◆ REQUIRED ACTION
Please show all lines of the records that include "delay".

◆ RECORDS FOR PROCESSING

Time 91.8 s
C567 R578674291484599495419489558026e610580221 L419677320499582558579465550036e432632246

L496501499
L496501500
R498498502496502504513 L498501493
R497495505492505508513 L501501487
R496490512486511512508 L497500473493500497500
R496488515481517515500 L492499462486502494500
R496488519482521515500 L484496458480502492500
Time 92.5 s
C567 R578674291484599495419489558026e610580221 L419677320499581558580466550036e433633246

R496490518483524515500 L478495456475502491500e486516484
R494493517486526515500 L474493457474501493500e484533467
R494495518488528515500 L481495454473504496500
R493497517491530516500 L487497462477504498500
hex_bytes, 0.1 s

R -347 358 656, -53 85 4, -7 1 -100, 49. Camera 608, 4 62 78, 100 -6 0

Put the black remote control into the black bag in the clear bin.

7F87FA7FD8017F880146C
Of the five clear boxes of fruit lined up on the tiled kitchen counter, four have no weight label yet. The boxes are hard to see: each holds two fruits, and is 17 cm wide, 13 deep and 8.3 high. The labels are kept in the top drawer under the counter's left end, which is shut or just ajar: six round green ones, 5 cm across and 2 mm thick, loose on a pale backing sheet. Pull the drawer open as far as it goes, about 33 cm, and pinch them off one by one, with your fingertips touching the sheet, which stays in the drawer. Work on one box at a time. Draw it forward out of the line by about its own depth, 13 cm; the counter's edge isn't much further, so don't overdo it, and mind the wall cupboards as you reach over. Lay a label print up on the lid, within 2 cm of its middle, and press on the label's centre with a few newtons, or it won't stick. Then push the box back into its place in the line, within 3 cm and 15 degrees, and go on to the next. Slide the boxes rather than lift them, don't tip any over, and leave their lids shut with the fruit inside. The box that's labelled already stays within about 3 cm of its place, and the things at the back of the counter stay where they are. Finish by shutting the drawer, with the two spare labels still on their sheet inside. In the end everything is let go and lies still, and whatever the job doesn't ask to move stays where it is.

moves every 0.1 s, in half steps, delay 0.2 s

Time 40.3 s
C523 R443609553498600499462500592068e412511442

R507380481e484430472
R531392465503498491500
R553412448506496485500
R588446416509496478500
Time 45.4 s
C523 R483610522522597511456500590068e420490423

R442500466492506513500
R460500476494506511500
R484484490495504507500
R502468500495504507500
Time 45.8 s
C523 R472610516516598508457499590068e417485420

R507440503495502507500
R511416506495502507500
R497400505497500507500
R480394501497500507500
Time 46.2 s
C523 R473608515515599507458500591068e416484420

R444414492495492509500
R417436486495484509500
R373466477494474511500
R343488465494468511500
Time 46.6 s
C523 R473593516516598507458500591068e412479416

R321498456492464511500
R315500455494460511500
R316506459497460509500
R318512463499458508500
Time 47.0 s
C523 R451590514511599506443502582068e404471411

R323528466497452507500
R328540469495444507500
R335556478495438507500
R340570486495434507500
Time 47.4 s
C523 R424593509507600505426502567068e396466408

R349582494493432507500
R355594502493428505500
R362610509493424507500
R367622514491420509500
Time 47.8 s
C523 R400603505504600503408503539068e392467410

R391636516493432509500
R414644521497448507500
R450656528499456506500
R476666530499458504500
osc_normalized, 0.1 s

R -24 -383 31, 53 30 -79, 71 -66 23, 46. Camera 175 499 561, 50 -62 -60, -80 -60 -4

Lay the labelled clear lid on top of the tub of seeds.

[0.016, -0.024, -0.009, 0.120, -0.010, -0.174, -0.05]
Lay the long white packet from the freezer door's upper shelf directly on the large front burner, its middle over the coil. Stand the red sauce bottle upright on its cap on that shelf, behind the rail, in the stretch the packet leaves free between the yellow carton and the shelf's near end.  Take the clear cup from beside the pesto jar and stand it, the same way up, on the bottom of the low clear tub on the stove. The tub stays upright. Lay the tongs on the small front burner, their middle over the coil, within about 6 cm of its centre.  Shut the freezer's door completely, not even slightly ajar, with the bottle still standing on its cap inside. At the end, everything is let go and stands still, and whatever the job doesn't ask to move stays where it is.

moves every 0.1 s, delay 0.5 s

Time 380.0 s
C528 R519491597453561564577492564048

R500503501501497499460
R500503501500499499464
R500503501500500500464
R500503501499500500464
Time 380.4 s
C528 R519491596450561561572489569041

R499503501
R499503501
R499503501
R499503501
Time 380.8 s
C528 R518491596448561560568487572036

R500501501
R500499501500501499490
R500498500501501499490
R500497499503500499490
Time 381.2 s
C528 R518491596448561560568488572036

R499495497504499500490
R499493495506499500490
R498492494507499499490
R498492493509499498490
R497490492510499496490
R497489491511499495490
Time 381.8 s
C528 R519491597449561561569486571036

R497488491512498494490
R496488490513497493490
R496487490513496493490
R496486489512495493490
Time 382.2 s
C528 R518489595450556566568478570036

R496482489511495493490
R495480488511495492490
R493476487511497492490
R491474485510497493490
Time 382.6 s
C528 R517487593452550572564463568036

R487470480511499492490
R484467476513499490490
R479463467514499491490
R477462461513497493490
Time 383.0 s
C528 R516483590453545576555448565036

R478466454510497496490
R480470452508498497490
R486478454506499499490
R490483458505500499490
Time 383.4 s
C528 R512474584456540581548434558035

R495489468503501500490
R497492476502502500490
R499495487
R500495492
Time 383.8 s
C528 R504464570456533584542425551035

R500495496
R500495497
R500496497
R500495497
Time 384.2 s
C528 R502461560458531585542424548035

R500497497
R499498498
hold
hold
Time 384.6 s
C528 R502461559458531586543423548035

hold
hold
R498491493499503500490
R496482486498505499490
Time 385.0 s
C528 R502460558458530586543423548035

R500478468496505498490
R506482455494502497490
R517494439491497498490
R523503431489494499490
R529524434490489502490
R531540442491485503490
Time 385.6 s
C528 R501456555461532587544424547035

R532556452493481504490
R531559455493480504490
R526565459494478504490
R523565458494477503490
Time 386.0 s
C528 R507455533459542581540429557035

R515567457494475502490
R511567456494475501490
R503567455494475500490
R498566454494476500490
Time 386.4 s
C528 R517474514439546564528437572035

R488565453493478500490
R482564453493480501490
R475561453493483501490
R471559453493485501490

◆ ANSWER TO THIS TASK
moves every 0.1 s, in half steps, delay 0.2 s
moves every 0.1 s, delay 0.5 s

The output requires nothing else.